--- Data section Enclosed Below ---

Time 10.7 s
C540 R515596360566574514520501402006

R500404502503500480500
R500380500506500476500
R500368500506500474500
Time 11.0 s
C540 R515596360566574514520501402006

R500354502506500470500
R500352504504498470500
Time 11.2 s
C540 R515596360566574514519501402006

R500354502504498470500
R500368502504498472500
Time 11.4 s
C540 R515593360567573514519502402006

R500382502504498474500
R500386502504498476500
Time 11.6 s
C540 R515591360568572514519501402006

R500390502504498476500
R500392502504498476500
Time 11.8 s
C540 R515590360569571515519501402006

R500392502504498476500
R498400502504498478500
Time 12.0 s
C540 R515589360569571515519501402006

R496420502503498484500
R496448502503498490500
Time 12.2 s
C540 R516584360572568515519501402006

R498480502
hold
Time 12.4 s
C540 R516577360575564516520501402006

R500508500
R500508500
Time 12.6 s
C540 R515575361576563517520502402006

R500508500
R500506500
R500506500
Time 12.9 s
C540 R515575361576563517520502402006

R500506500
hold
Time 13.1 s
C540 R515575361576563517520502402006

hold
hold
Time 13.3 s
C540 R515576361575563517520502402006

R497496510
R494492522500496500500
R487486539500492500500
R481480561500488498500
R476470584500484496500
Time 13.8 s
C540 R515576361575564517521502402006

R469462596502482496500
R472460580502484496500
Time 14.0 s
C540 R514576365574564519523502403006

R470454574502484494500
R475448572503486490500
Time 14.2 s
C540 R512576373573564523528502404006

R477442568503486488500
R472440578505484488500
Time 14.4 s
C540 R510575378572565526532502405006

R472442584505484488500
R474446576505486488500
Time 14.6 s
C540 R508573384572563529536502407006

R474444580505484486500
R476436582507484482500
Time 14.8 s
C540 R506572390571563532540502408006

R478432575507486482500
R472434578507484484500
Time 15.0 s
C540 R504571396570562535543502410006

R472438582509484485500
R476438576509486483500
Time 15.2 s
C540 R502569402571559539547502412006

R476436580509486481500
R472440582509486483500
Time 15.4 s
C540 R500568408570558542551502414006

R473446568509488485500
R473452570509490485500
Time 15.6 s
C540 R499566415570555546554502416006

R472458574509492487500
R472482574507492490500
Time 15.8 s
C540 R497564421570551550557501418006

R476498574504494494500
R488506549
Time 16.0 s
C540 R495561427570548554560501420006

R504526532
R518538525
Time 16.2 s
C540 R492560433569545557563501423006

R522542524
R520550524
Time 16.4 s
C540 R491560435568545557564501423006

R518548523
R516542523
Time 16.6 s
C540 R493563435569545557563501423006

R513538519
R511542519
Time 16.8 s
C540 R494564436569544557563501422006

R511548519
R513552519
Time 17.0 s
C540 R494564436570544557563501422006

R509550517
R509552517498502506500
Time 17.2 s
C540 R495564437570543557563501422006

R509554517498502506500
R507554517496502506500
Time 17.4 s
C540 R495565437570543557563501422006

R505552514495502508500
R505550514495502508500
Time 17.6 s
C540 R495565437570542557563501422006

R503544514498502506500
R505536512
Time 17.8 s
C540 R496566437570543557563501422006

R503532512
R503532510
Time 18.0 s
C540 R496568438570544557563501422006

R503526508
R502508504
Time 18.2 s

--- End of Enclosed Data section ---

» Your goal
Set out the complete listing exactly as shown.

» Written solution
Time 10.7 s
C540 R515596360566574514520501402006

R500404502503500480500
R500380500506500476500
R500368500506500474500
Time 11.0 s
C540 R515596360566574514520501402006

R500354502506500470500
R500352504504498470500
Time 11.2 s
C540 R515596360566574514519501402006

R500354502504498470500
R500368502504498472500
Time 11.4 s
C540 R515593360567573514519502402006

R500382502504498474500
R500386502504498476500
Time 11.6 s
C540 R515591360568572514519501402006

R500390502504498476500
R500392502504498476500
Time 11.8 s
C540 R515590360569571515519501402006

R500392502504498476500
R498400502504498478500
Time 12.0 s
C540 R515589360569571515519501402006

R496420502503498484500
R496448502503498490500
Time 12.2 s
C540 R516584360572568515519501402006

R498480502
hold
Time 12.4 s
C540 R516577360575564516520501402006

R500508500
R500508500
Time 12.6 s
C540 R515575361576563517520502402006

R500508500
R500506500
R500506500
Time 12.9 s
C540 R515575361576563517520502402006

R500506500
hold
Time 13.1 s
C540 R515575361576563517520502402006

hold
hold
Time 13.3 s
C540 R515576361575563517520502402006

R497496510
R494492522500496500500
R487486539500492500500
R481480561500488498500
R476470584500484496500
Time 13.8 s
C540 R515576361575564517521502402006

R469462596502482496500
R472460580502484496500
Time 14.0 s
C540 R514576365574564519523502403006

R470454574502484494500
R475448572503486490500
Time 14.2 s
C540 R512576373573564523528502404006

R477442568503486488500
R472440578505484488500
Time 14.4 s
C540 R510575378572565526532502405006

R472442584505484488500
R474446576505486488500
Time 14.6 s
C540 R508573384572563529536502407006

R474444580505484486500
R476436582507484482500
Time 14.8 s
C540 R506572390571563532540502408006

R478432575507486482500
R472434578507484484500
Time 15.0 s
C540 R504571396570562535543502410006

R472438582509484485500
R476438576509486483500
Time 15.2 s
C540 R502569402571559539547502412006

R476436580509486481500
R472440582509486483500
Time 15.4 s
C540 R500568408570558542551502414006

R473446568509488485500
R473452570509490485500
Time 15.6 s
C540 R499566415570555546554502416006

R472458574509492487500
R472482574507492490500
Time 15.8 s
C540 R497564421570551550557501418006

R476498574504494494500
R488506549
Time 16.0 s
C540 R495561427570548554560501420006

R504526532
R518538525
Time 16.2 s
C540 R492560433569545557563501423006

R522542524
R520550524
Time 16.4 s
C540 R491560435568545557564501423006

R518548523
R516542523
Time 16.6 s
C540 R493563435569545557563501423006

R513538519
R511542519
Time 16.8 s
C540 R494564436569544557563501422006

R511548519
R513552519
Time 17.0 s
C540 R494564436570544557563501422006

R509550517
R509552517498502506500
Time 17.2 s
C540 R495564437570543557563501422006

R509554517498502506500
R507554517496502506500
Time 17.4 s
C540 R495565437570543557563501422006

R505552514495502508500
R505550514495502508500
Time 17.6 s
C540 R495565437570542557563501422006

R503544514498502506500
R505536512
Time 17.8 s
C540 R496566437570543557563501422006

R503532512
R503532510
Time 18.0 s
C540 R496568438570544557563501422006

R503526508
R502508504
Time 18.2 s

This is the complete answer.